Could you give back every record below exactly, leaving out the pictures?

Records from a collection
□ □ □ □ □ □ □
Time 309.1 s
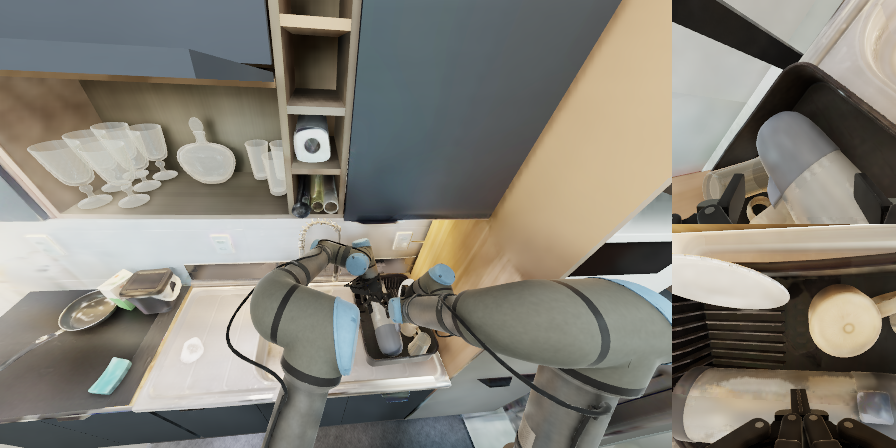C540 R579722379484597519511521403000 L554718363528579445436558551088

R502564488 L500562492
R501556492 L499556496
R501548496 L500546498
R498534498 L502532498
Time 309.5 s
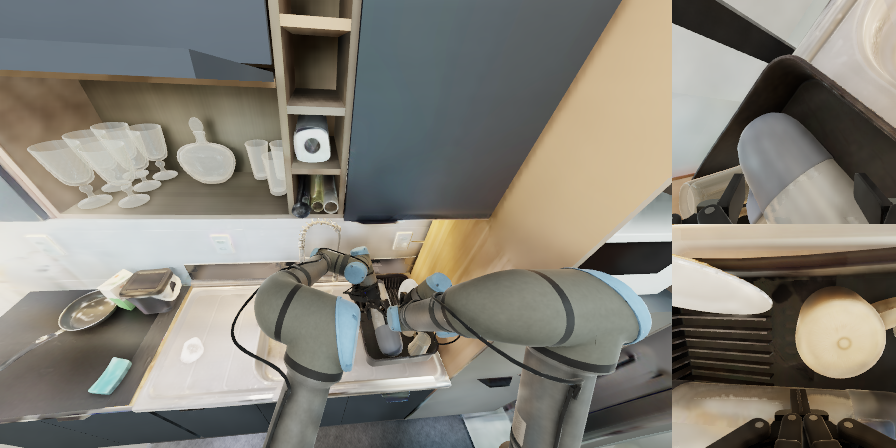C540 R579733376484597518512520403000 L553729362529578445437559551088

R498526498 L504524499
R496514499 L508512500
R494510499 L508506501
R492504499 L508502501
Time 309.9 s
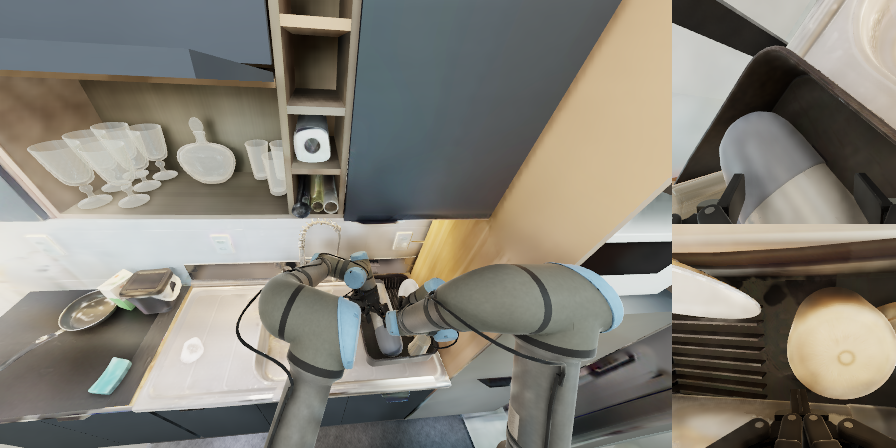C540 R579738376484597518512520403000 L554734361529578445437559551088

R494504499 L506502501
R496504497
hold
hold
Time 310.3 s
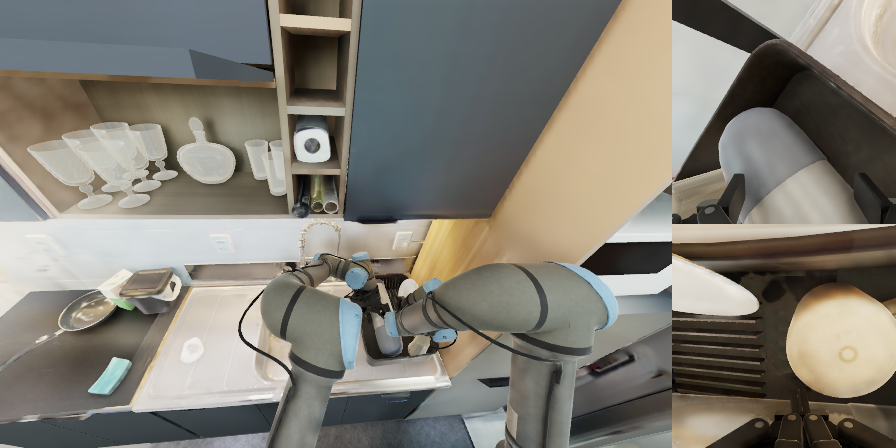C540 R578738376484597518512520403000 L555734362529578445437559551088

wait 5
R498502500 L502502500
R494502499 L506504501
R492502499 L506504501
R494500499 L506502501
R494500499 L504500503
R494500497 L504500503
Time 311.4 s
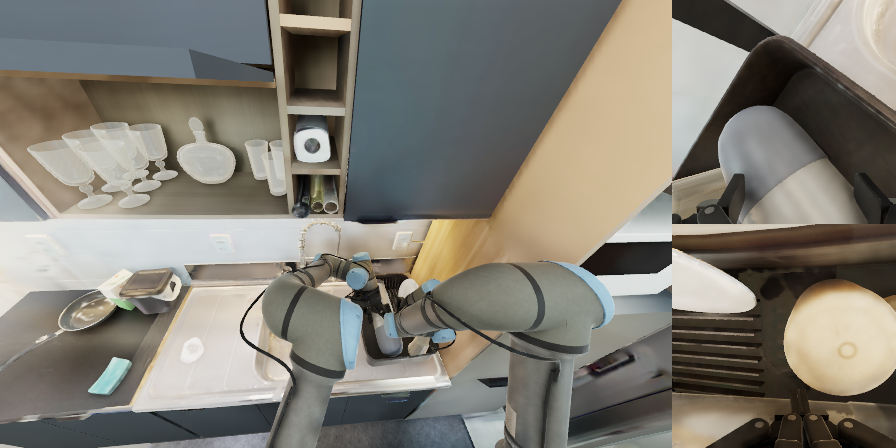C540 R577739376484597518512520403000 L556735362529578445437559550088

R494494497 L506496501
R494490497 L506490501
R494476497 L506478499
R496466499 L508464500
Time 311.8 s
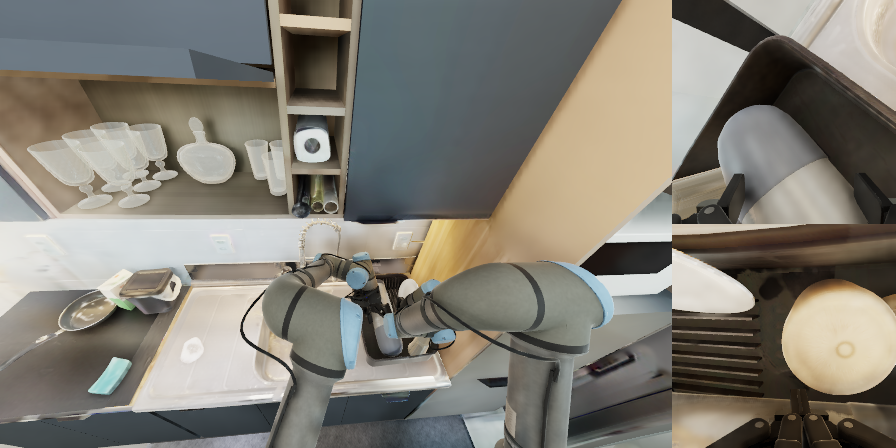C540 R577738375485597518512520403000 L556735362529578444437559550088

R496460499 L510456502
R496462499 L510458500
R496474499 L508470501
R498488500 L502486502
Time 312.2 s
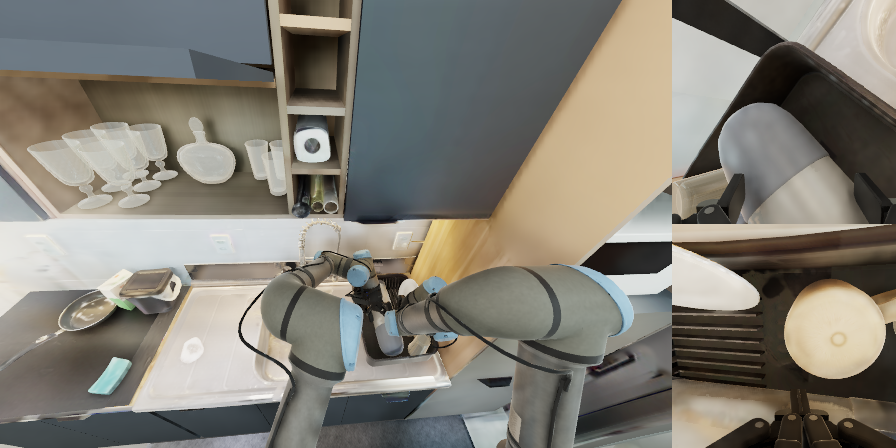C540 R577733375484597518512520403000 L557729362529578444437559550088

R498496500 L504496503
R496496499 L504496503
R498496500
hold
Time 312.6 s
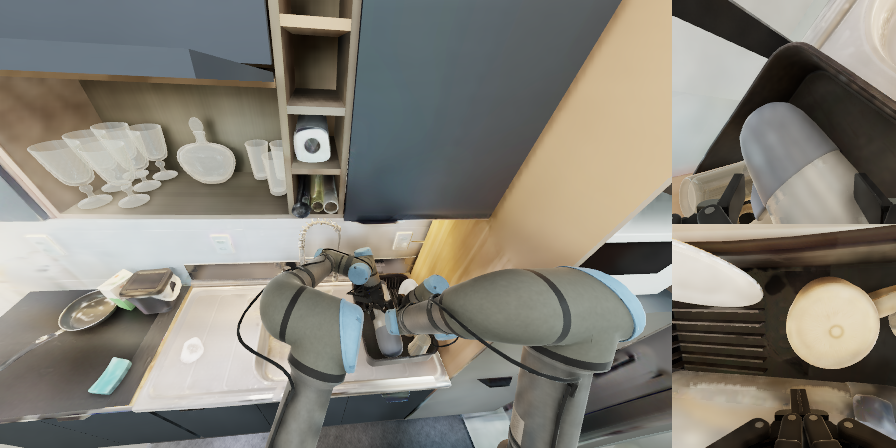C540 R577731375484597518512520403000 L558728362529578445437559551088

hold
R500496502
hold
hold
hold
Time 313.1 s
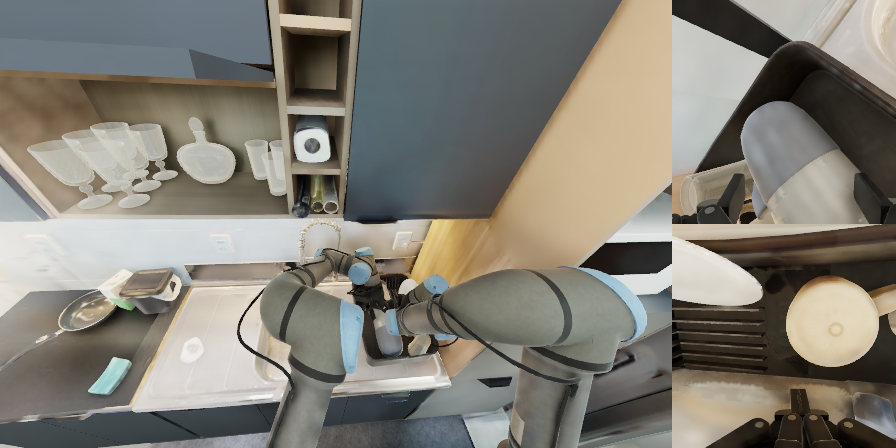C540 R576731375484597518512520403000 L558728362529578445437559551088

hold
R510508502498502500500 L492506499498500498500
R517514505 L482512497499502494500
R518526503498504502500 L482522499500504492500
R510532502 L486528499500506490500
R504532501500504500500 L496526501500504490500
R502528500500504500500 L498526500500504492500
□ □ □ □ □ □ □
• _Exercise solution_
Time 309.1 s
C540 R579722379484597519511521403000 L554718363528579445436558551088

R502564488 L500562492
R501556492 L499556496
R501548496 L500546498
R498534498 L502532498
Time 309.5 s
C540 R579733376484597518512520403000 L553729362529578445437559551088

R498526498 L504524499
R496514499 L508512500
R494510499 L508506501
R492504499 L508502501
Time 309.9 s
C540 R579738376484597518512520403000 L554734361529578445437559551088

R494504499 L506502501
R496504497
hold
hold
Time 310.3 s
C540 R578738376484597518512520403000 L555734362529578445437559551088

wait 5
R498502500 L502502500
R494502499 L506504501
R492502499 L506504501
R494500499 L506502501
R494500499 L504500503
R494500497 L504500503
Time 311.4 s
C540 R577739376484597518512520403000 L556735362529578445437559550088

R494494497 L506496501
R494490497 L506490501
R494476497 L506478499
R496466499 L508464500
Time 311.8 s
C540 R577738375485597518512520403000 L556735362529578444437559550088

R496460499 L510456502
R496462499 L510458500
R496474499 L508470501
R498488500 L502486502
Time 312.2 s
C540 R577733375484597518512520403000 L557729362529578444437559550088

R498496500 L504496503
R496496499 L504496503
R498496500
hold
Time 312.6 s
C540 R577731375484597518512520403000 L558728362529578445437559551088

hold
R500496502
hold
hold
hold
Time 313.1 s
C540 R576731375484597518512520403000 L558728362529578445437559551088

hold
R510508502498502500500 L492506499498500498500
R517514505 L482512497499502494500
R518526503498504502500 L482522499500504492500
R510532502 L486528499500506490500
R504532501500504500500 L496526501500504490500
R502528500500504500500 L498526500500504492500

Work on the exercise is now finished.